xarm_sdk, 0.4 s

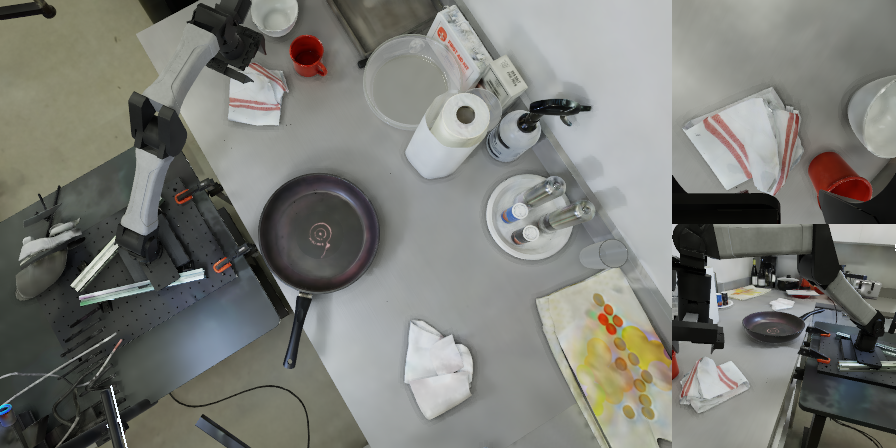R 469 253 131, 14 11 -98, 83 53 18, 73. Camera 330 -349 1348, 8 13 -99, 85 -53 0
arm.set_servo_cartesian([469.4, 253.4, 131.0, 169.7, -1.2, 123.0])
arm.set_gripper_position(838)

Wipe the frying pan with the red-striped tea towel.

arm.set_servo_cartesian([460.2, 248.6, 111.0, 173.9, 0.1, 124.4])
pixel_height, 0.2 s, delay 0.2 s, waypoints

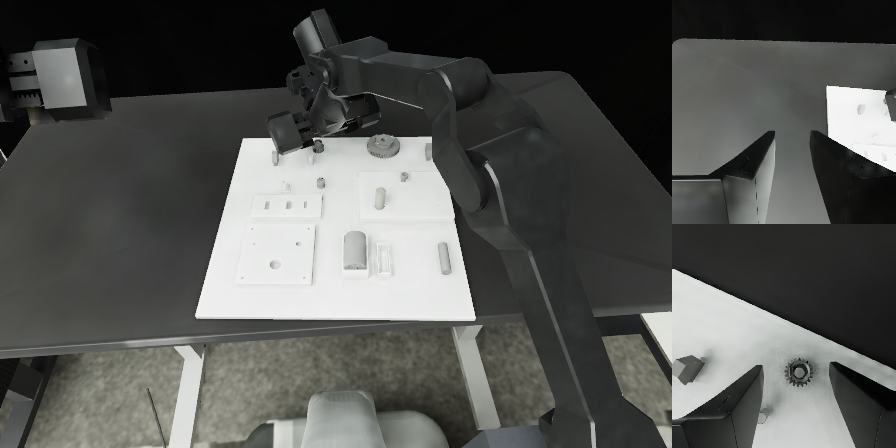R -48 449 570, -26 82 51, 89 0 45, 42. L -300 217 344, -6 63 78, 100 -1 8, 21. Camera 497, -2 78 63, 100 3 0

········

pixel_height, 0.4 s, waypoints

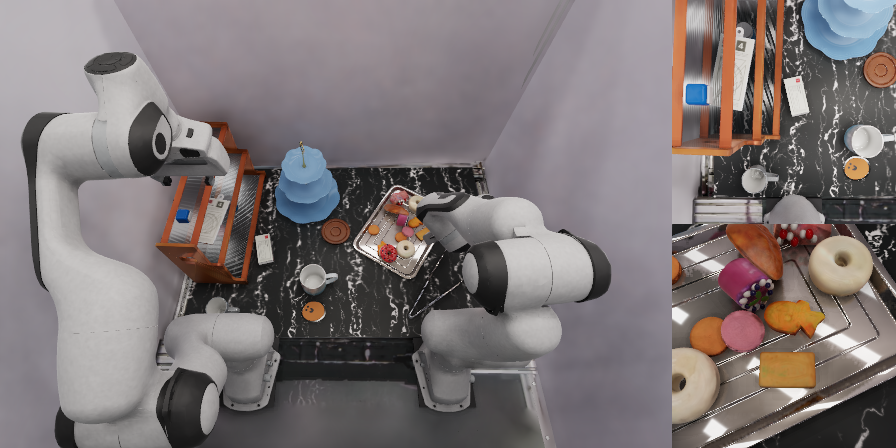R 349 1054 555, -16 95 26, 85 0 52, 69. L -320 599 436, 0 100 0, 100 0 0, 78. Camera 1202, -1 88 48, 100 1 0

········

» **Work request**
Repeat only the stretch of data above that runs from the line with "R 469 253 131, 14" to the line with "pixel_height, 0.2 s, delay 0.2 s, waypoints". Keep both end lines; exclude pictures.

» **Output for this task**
R 469 253 131, 14 11 -98, 83 53 18, 73. Camera 330 -349 1348, 8 13 -99, 85 -53 0
arm.set_servo_cartesian([469.4, 253.4, 131.0, 169.7, -1.2, 123.0])
arm.set_gripper_position(838)

Wipe the frying pan with the red-striped tea towel.

arm.set_servo_cartesian([460.2, 248.6, 111.0, 173.9, 0.1, 124.4])
pixel_height, 0.2 s, delay 0.2 s, waypoints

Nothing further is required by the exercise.